1. Look at the whole picture. How is your child handling his or her current workload? Will they be continuing with or adding more activities next year along with more rigorous courses? If their stress level is high now, have an honest conversation about how many more hours of weekly work next year’s course load might require. Is your child playing sports or participating in an activity that requires an enormous time commitment after school and on weekends? If so, that should be addressed – especially if that activity requires missed days of schools and weekend travel to tournaments. Finally, if your family is experiencing some high-stress life situations, including divorce or illness, I encourage you to take the time to include that into consideration, because it can easily affect your child’s physical, emotional and social wellness.
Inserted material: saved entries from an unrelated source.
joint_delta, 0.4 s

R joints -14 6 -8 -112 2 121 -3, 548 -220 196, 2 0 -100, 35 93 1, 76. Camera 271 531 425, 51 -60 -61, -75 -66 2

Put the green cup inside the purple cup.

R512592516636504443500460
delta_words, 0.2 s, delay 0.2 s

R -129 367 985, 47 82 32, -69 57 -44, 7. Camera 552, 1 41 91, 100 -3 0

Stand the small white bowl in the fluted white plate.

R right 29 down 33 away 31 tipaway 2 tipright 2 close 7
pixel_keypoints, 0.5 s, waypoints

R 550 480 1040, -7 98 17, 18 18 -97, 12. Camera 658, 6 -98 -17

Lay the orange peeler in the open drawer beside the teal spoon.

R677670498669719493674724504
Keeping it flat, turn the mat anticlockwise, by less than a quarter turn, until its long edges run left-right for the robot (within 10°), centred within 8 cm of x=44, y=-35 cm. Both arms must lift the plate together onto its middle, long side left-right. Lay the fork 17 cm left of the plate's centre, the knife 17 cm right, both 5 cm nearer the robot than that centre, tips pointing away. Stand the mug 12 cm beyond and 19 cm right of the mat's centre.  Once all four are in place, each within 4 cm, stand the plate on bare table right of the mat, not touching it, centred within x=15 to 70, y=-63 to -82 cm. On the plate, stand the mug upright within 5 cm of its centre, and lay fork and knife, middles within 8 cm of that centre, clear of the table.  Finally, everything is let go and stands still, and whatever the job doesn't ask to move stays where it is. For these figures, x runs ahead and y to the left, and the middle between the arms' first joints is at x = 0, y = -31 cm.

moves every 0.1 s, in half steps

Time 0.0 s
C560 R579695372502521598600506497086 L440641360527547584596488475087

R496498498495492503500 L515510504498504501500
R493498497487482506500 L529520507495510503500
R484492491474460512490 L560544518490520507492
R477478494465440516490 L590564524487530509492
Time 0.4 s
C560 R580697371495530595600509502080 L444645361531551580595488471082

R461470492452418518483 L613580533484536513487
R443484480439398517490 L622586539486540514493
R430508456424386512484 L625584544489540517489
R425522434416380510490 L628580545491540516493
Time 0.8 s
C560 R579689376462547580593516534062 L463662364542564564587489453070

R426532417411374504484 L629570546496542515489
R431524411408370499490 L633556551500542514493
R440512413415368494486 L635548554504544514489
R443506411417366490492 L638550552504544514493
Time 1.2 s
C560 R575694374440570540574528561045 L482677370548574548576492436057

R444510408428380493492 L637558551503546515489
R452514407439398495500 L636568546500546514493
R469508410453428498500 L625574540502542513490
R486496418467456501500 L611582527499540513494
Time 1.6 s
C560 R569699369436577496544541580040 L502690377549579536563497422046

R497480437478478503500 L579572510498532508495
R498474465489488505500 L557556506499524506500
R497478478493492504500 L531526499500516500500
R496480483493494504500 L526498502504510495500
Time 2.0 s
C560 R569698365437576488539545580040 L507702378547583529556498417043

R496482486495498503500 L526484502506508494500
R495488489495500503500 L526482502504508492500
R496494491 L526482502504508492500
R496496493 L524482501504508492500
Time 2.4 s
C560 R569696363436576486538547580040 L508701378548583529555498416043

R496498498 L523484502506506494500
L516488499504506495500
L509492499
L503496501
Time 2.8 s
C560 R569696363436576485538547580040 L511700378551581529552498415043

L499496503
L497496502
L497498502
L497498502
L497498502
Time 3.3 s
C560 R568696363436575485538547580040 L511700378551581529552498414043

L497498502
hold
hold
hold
2. Prioritize sleep. A great first step towards this effort is getting your child’s phone off and out of their room at least 30 minutes before a designated bedtime. Many students admit they use their phone as an alarm clock, but that they quickly read-reply-repeat it if a late night text pops up on the screen. Instead, I suggest investing in a shiny alarm clock and having an evening phone charging zone outside of their bedroom, because nothing sabotages falling asleep or staying asleep than a constant stream of phone notifications. Recent studies show that sleeping six hours a night is *just as bad* as not sleeping at all – and, since the average high school senior sleeps just 5-6 hours per night, this is a real problem.

3. Seek out clarifiers. When working with students, I often ask them to identify the clarifiers in their lives. Clarifiers are individuals who coach us around finding answers – a clarifier might be a parent, counselor, religious leader, relative or teacher. In all the noise of competition and perfectionism, we lose sight of the people who give us insight to making better choices and decisions, and help us realize we might be pushing ourselves harder than is healthy or productive. I talk about this more in my second book, The Myth of the Perfect Girl.

4. Focus on daily habits. It really is all about building on small, tangible goals that your children can work on daily that add up to personal satisfaction and success. Encourage children to start with simple concrete habits that focus on wellness, like eating a healthy breakfast focused on long-term sustainability (protein and complex carbs!), getting to sleep by 10 pm each night and/or resolving to spend only 30 minutes a day or less on their favorite certain social media site.

5. Encourage choices that manage time and energy. Ask your children to reflect on the things in his or her life that energize them, and conversely, drain them. Their list might be surprising. One student I worked with confessed that being on Snapchat stressed her out, and after thinking about what she’d rather do with those hours, like drawing and reading, decided to remove the app from her phone on weekdays. Sometimes being made aware of ingrained habits can help make small yet significant shifts over time.

To be sure, there are situations where the workload and requirements aren’t in line with learning goals, and I spend much of my time today consulting with schools and educators on finding the appropriate balance given a confluence of challenges. At the same time, we each have the opportunity to help our next generation of young people think through to create their own individual blueprint for personal and academic success, and thoughtful course selection is one important part of the overall picture.